The equation in your question is in terms of a stochastic integral

$$x_t = x_0 e^{-\theta t} + \mu (1-e^{-\theta t}) + \sigma e^{-\theta t}\int_0^t e^{\theta s} \mathrm{d}W_s$$

To obtain a numerical solution in Matlab with this, you'll need need to numerically approximate (discretize) the integral term using an SDE integration scheme like Euler–Maruyama described above:

th = 1;
mu = 1.2;
sig = 0.3;
dt = 1e-2;
t = 0:dt:2;             % Time vector
x0 = 0;                 % Set initial condition
rng(1);                 % Set random seed
W = zeros(1,length(t)); % Allocate integrated W vector
for i = 1:length(t)-1
    W(i+1) = W(i)+sqrt(dt)*exp(th*t(i))*randn; 
end
ex = exp(-th*t);
x = x0*ex+mu*(1-ex)+sig*ex.*W;
figure;
plot(t,x);

or without a for loop using cumsum:

th = 1;
mu = 1.2;
sig = 0.3;
dt = 1e-2;
t = 0:dt:2;             % Time vector
x0 = 0;                 % Set initial condition
rng(1);                 % Set random seed
ex = exp(-th*t);
x = x0*ex+mu*(1-ex)+sig*ex.*cumsum(exp(th*t).*[0 sqrt(dt)*randn(1,length(t)-1)]);
figure;
plot(t,x);

3. Analytical solution

To compute the full analytical solution of an Ornstein–Uhlenbeck process for a given time series and corresponding Wiener increments, you'll need use a "scaled time-transformed" Wiener process:

$$x_t = x_0 e^{-\theta t} +\mu (1-e^{-\theta t}) + \frac{\sigma e^{-\theta t}}{\sqrt{2 \theta}}W_{e^{2 \theta t}-1}$$

See Doob 1942 for further details and a derivation. The $W_{e^{2 \theta t}-1}$ may appear confusing, but it's just a Wiener process with zero mean and variance $e^{2 \theta t}-1$. To calculate this in Matlab:

th = 1;
mu = 1.2;
sig = 0.3;
dt = 1e-2;
t = 0:dt:2;             % Time vector
x0 = 0;                 % Set initial condition
rng(1);                 % Set random seed
W = zeros(1,length(t)); % Allocate integrated W vector
for i = 1:length(t)-1
    W(i+1) = W(i)+sqrt(exp(2*th*t(i+1))-exp(2*th*t(i)))*randn;
end
ex = exp(-th*t);
x = x0*ex+mu*(1-ex)+sig*ex.*W/sqrt(2*th);
figure;
plot(t,x);

This can be implemented without a for loop using cumsum and diff:

th = 1;
mu = 1.2;
sig = 0.3;
dt = 1e-2;
t = 0:dt:2;      % Time vector
x0 = 0;          % Set initial condition
rng(1);          % Set random seed
ex = exp(-th*t);
x = x0*ex+mu*(1-ex)+sig*ex.*cumsum([0 sqrt(diff(exp(2*th*t)-1)).*randn(1,length(t)-1)])/sqrt(2*th);
figure;
plot(t,x);

4. Resources

You can also use my own SDETools Matlab toolbox on GitHub for numerically solving SDEs and computing analytical solutions of common stochastic processes. In particular, see the sde_ou function to calculate analytical solutions for the Ornstein–Uhlenbeck process.

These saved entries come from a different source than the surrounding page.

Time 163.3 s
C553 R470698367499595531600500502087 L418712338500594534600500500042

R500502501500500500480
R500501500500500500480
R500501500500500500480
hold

I also recommend reading the following excellent article for further details on SDEs and simulating them in Matlab:

Desmond J. Higham, 2001, An Algorithmic Introduction to Numerical Simulation of Stochastic Differential Equations, SIAM Rev. (Educ. Sect.), 43 525–46. http://dx.doi.org/10.1137/S0036144500378302

The URL to the Matlab files in the paper won't work – they can be found here now. Note, however, that some of the Matlab syntax (particularly related to random number generation and seeding) is a bit outdated as this was written nearly 15 years ago.

Answer 2

We should focus on simulating $\int_0^t e^{\theta (s)}\, \mathrm{d}W_s$. If $f(s)=e^{\theta (s)}$ is continuously differentiable, you could use the fact that $$\sum_{i=1}^{[tn]}f(s_i^*)\Big(W(s_i)-W(s_{i-1})\Big)\to\int_0^tf(s)dW(s)$$ in quadratic mean, for $s_i^* \in [s_{i-1},s_i]$. Note that you should use $$W(s_i)-W(s_{i-1}) \sim N(0,s_i-s_{i-1})$$ and that these increments are independent.